But Yann wouldn’t leave it alone. “Is your cousin a boy, or is your cousin a
girl?

She shrugged. “A girl.”

“A girl. It’s a girl’s name. Hi, Lily. Love the green blouse.”

“It may be a girl’s name for humans,” Helen turned to the faery, “but I’m sure it’s a perfectly good boy’s name among the faeries.”

He smiled gratefully. “I was named after my grandfather, but he was named after his
great-aunt
, so I prefer Lee.”

“Well, Lee, can you tell us how to rescue the boy?”

“I don’t care what you’re called,” snarled Sylvie. “I’ll only be grateful when you get out of my forest.”
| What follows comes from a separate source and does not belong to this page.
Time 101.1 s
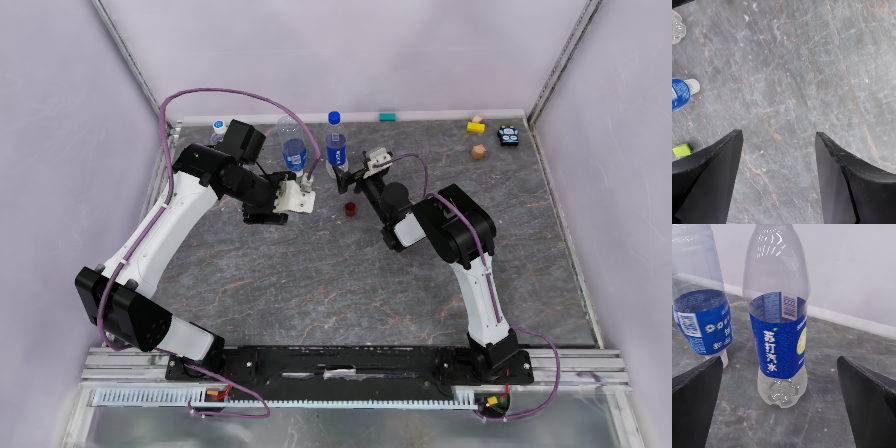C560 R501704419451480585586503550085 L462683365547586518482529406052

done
“Put your teeth away, Sylvie,” spluttered Yann, making an effort to stop laughing. “We must try to get the boy back, or when that faery stock is found in his bed, hundreds of folklore hunters will start searching your forest. Let Helen talk to this Lily.”

Sylvie glowered at the faery. Yann stepped back to give Helen and the boy space. Helen said, “So, Lee, can you help us?”

“If you will give me your trust, I will give you my help.” Lee smiled so brightly that Helen was nearly knocked over by the force of it. He’s got a spot, she chanted to herself,
he’s got a spot
.

She nodded. “I will trust you, if you will help us.”

Yann groaned. Helen had made her first bargain with the faery folk.

“Your wolf is right, Helen,” Lee said as they all sat round the fire. “You must not let the boy eat faery food, because once he has, he can’t live in your world. Guests who have tired of our
hospitality
have gone home, to discover their families grown old or died … and when a kind neighbour has comforted them with soup or stew, they have crumbled to dust. So if you want the boy back, you must stop him eating faery food.”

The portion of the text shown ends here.